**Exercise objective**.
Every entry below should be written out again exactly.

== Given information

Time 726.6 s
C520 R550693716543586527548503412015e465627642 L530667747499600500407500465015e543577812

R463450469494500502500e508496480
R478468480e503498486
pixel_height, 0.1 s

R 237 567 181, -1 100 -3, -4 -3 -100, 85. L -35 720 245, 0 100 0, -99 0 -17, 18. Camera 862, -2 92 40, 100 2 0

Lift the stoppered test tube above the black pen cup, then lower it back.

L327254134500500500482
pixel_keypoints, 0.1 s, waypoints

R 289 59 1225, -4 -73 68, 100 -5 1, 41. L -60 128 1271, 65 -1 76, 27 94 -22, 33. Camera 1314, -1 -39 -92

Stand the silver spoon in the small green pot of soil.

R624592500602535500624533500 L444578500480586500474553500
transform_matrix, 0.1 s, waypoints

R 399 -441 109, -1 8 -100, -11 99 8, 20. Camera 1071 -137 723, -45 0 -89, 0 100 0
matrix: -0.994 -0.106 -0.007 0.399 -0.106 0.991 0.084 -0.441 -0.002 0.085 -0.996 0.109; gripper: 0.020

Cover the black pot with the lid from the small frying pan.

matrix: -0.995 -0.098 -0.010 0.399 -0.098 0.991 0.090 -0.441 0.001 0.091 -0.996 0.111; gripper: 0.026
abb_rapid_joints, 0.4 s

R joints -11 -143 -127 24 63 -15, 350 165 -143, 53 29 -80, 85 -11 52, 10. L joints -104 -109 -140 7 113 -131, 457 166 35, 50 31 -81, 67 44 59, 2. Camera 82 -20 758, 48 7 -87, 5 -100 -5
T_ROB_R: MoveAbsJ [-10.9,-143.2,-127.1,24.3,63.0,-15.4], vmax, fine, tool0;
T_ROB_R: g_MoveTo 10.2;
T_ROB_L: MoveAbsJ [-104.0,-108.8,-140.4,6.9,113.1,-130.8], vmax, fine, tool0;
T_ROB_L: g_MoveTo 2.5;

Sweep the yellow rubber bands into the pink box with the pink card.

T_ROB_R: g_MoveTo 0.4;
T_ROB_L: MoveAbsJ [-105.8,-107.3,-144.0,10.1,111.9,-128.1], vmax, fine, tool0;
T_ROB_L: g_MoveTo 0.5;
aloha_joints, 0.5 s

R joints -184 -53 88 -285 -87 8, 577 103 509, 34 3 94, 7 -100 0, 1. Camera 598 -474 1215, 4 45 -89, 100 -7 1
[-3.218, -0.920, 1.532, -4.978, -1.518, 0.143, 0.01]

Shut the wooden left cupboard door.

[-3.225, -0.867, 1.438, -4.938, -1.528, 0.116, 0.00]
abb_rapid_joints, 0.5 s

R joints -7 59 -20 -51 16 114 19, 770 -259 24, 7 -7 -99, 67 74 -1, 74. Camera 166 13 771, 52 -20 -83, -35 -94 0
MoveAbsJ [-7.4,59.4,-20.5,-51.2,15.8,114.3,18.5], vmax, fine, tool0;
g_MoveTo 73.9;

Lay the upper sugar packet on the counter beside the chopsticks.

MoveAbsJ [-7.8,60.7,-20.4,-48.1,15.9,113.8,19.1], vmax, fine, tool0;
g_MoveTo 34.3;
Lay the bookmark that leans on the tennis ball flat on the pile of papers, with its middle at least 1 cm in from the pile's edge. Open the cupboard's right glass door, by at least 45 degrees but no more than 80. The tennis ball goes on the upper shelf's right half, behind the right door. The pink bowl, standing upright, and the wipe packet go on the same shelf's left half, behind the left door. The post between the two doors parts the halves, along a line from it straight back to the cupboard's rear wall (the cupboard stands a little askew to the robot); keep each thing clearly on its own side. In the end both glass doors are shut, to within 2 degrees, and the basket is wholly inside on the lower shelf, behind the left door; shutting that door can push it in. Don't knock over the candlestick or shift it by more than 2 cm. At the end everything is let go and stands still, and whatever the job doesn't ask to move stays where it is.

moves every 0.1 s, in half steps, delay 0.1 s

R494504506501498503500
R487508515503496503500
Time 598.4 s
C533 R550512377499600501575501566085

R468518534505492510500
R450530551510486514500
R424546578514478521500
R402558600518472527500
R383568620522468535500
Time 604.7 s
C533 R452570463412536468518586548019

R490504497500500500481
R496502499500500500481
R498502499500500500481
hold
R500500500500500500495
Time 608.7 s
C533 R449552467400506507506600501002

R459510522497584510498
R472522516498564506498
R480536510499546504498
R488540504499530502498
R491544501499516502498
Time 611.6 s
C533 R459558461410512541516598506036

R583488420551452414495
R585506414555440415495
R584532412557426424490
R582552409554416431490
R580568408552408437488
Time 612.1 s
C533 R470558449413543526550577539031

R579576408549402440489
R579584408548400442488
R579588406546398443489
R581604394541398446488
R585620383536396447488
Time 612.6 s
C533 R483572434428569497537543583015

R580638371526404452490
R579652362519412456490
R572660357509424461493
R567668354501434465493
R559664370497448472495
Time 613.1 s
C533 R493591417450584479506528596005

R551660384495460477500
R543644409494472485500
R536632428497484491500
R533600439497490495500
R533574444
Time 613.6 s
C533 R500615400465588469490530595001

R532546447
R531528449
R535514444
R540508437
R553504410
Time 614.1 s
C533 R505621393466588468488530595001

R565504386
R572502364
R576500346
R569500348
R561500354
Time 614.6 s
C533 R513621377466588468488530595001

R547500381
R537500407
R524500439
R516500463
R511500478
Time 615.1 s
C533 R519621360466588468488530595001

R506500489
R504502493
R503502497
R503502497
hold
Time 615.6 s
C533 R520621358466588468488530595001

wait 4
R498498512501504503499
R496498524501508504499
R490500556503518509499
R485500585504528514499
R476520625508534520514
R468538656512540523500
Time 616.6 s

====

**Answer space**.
Time 726.6 s
C520 R550693716543586527548503412015e465627642 L530667747499600500407500465015e543577812

R463450469494500502500e508496480
R478468480e503498486
pixel_height, 0.1 s

R 237 567 181, -1 100 -3, -4 -3 -100, 85. L -35 720 245, 0 100 0, -99 0 -17, 18. Camera 862, -2 92 40, 100 2 0

Lift the stoppered test tube above the black pen cup, then lower it back.

L327254134500500500482
pixel_keypoints, 0.1 s, waypoints

R 289 59 1225, -4 -73 68, 100 -5 1, 41. L -60 128 1271, 65 -1 76, 27 94 -22, 33. Camera 1314, -1 -39 -92

Stand the silver spoon in the small green pot of soil.

R624592500602535500624533500 L444578500480586500474553500
transform_matrix, 0.1 s, waypoints

R 399 -441 109, -1 8 -100, -11 99 8, 20. Camera 1071 -137 723, -45 0 -89, 0 100 0
matrix: -0.994 -0.106 -0.007 0.399 -0.106 0.991 0.084 -0.441 -0.002 0.085 -0.996 0.109; gripper: 0.020

Cover the black pot with the lid from the small frying pan.

matrix: -0.995 -0.098 -0.010 0.399 -0.098 0.991 0.090 -0.441 0.001 0.091 -0.996 0.111; gripper: 0.026
abb_rapid_joints, 0.4 s

R joints -11 -143 -127 24 63 -15, 350 165 -143, 53 29 -80, 85 -11 52, 10. L joints -104 -109 -140 7 113 -131, 457 166 35, 50 31 -81, 67 44 59, 2. Camera 82 -20 758, 48 7 -87, 5 -100 -5
T_ROB_R: MoveAbsJ [-10.9,-143.2,-127.1,24.3,63.0,-15.4], vmax, fine, tool0;
T_ROB_R: g_MoveTo 10.2;
T_ROB_L: MoveAbsJ [-104.0,-108.8,-140.4,6.9,113.1,-130.8], vmax, fine, tool0;
T_ROB_L: g_MoveTo 2.5;

Sweep the yellow rubber bands into the pink box with the pink card.

T_ROB_R: g_MoveTo 0.4;
T_ROB_L: MoveAbsJ [-105.8,-107.3,-144.0,10.1,111.9,-128.1], vmax, fine, tool0;
T_ROB_L: g_MoveTo 0.5;
aloha_joints, 0.5 s

R joints -184 -53 88 -285 -87 8, 577 103 509, 34 3 94, 7 -100 0, 1. Camera 598 -474 1215, 4 45 -89, 100 -7 1
[-3.218, -0.920, 1.532, -4.978, -1.518, 0.143, 0.01]

Shut the wooden left cupboard door.

[-3.225, -0.867, 1.438, -4.938, -1.528, 0.116, 0.00]
abb_rapid_joints, 0.5 s

R joints -7 59 -20 -51 16 114 19, 770 -259 24, 7 -7 -99, 67 74 -1, 74. Camera 166 13 771, 52 -20 -83, -35 -94 0
MoveAbsJ [-7.4,59.4,-20.5,-51.2,15.8,114.3,18.5], vmax, fine, tool0;
g_MoveTo 73.9;

Lay the upper sugar packet on the counter beside the chopsticks.

MoveAbsJ [-7.8,60.7,-20.4,-48.1,15.9,113.8,19.1], vmax, fine, tool0;
g_MoveTo 34.3;
Lay the bookmark that leans on the tennis ball flat on the pile of papers, with its middle at least 1 cm in from the pile's edge. Open the cupboard's right glass door, by at least 45 degrees but no more than 80. The tennis ball goes on the upper shelf's right half, behind the right door. The pink bowl, standing upright, and the wipe packet go on the same shelf's left half, behind the left door. The post between the two doors parts the halves, along a line from it straight back to the cupboard's rear wall (the cupboard stands a little askew to the robot); keep each thing clearly on its own side. In the end both glass doors are shut, to within 2 degrees, and the basket is wholly inside on the lower shelf, behind the left door; shutting that door can push it in. Don't knock over the candlestick or shift it by more than 2 cm. At the end everything is let go and stands still, and whatever the job doesn't ask to move stays where it is.

moves every 0.1 s, in half steps, delay 0.1 s

R494504506501498503500
R487508515503496503500
Time 598.4 s
C533 R550512377499600501575501566085

R468518534505492510500
R450530551510486514500
R424546578514478521500
R402558600518472527500
R383568620522468535500
Time 604.7 s
C533 R452570463412536468518586548019

R490504497500500500481
R496502499500500500481
R498502499500500500481
hold
R500500500500500500495
Time 608.7 s
C533 R449552467400506507506600501002

R459510522497584510498
R472522516498564506498
R480536510499546504498
R488540504499530502498
R491544501499516502498
Time 611.6 s
C533 R459558461410512541516598506036

R583488420551452414495
R585506414555440415495
R584532412557426424490
R582552409554416431490
R580568408552408437488
Time 612.1 s
C533 R470558449413543526550577539031

R579576408549402440489
R579584408548400442488
R579588406546398443489
R581604394541398446488
R585620383536396447488
Time 612.6 s
C533 R483572434428569497537543583015

R580638371526404452490
R579652362519412456490
R572660357509424461493
R567668354501434465493
R559664370497448472495
Time 613.1 s
C533 R493591417450584479506528596005

R551660384495460477500
R543644409494472485500
R536632428497484491500
R533600439497490495500
R533574444
Time 613.6 s
C533 R500615400465588469490530595001

R532546447
R531528449
R535514444
R540508437
R553504410
Time 614.1 s
C533 R505621393466588468488530595001

R565504386
R572502364
R576500346
R569500348
R561500354
Time 614.6 s
C533 R513621377466588468488530595001

R547500381
R537500407
R524500439
R516500463
R511500478
Time 615.1 s
C533 R519621360466588468488530595001

R506500489
R504502493
R503502497
R503502497
hold
Time 615.6 s
C533 R520621358466588468488530595001

wait 4
R498498512501504503499
R496498524501508504499
R490500556503518509499
R485500585504528514499
R476520625508534520514
R468538656512540523500
Time 616.6 s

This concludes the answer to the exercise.